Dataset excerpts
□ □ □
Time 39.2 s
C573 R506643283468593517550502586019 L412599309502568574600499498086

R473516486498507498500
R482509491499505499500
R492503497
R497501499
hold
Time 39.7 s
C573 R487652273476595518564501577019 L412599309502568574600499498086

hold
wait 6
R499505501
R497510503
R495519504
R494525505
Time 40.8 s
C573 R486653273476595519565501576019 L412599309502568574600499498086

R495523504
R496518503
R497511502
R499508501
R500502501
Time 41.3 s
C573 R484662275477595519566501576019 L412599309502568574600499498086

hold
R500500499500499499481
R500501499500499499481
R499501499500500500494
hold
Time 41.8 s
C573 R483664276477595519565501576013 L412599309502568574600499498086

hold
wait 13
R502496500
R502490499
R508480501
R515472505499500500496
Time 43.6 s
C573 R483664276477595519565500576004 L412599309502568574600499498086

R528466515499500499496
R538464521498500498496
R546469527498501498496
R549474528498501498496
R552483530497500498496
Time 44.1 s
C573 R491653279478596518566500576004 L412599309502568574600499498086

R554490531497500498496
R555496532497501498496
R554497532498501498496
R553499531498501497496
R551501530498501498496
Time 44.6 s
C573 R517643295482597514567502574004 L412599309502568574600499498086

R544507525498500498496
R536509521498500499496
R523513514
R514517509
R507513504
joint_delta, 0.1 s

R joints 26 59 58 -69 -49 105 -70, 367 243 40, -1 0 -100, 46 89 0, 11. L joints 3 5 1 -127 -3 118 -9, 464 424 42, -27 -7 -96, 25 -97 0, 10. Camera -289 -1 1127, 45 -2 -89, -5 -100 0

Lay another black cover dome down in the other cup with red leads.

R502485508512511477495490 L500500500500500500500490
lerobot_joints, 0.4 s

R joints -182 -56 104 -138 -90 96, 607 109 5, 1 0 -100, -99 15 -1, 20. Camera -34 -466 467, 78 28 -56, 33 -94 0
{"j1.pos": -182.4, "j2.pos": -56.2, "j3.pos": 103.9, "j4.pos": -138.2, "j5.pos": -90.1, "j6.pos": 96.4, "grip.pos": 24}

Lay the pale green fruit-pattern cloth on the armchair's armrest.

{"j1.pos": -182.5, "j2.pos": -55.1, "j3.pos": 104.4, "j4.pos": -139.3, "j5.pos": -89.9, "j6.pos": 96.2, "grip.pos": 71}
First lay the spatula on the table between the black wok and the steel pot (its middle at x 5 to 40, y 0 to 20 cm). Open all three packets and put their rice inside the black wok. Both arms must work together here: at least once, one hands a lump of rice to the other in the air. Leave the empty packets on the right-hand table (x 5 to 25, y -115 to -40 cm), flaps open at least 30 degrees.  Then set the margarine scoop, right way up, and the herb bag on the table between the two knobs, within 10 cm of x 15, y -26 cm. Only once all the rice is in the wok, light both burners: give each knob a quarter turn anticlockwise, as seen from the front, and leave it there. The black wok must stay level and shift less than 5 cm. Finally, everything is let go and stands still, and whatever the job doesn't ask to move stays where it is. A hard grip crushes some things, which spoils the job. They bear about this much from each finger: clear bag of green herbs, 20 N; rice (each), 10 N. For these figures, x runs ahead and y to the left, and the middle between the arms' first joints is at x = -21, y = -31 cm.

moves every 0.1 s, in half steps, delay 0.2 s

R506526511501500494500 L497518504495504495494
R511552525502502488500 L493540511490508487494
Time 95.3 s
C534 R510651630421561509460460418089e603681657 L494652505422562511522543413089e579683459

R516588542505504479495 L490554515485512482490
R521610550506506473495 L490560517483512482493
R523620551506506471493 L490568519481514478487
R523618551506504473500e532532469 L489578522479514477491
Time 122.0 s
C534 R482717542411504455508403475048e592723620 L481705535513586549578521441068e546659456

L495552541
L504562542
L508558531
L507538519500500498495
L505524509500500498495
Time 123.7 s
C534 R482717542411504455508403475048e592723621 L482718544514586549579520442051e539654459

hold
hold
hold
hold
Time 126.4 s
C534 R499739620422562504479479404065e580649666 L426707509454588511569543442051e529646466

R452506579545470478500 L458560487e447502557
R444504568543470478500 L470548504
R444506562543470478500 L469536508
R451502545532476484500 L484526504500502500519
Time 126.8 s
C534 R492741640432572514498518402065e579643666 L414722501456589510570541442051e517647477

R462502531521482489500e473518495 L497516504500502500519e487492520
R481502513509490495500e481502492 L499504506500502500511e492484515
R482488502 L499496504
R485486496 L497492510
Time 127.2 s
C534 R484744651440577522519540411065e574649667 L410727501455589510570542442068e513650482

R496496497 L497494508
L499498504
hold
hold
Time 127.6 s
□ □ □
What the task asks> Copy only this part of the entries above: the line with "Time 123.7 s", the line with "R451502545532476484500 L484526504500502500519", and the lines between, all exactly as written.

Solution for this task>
Time 123.7 s
C534 R482717542411504455508403475048e592723621 L482718544514586549579520442051e539654459

hold
hold
hold
hold
Time 126.4 s
C534 R499739620422562504479479404065e580649666 L426707509454588511569543442051e529646466

R452506579545470478500 L458560487e447502557
R444504568543470478500 L470548504
R444506562543470478500 L469536508
R451502545532476484500 L484526504500502500519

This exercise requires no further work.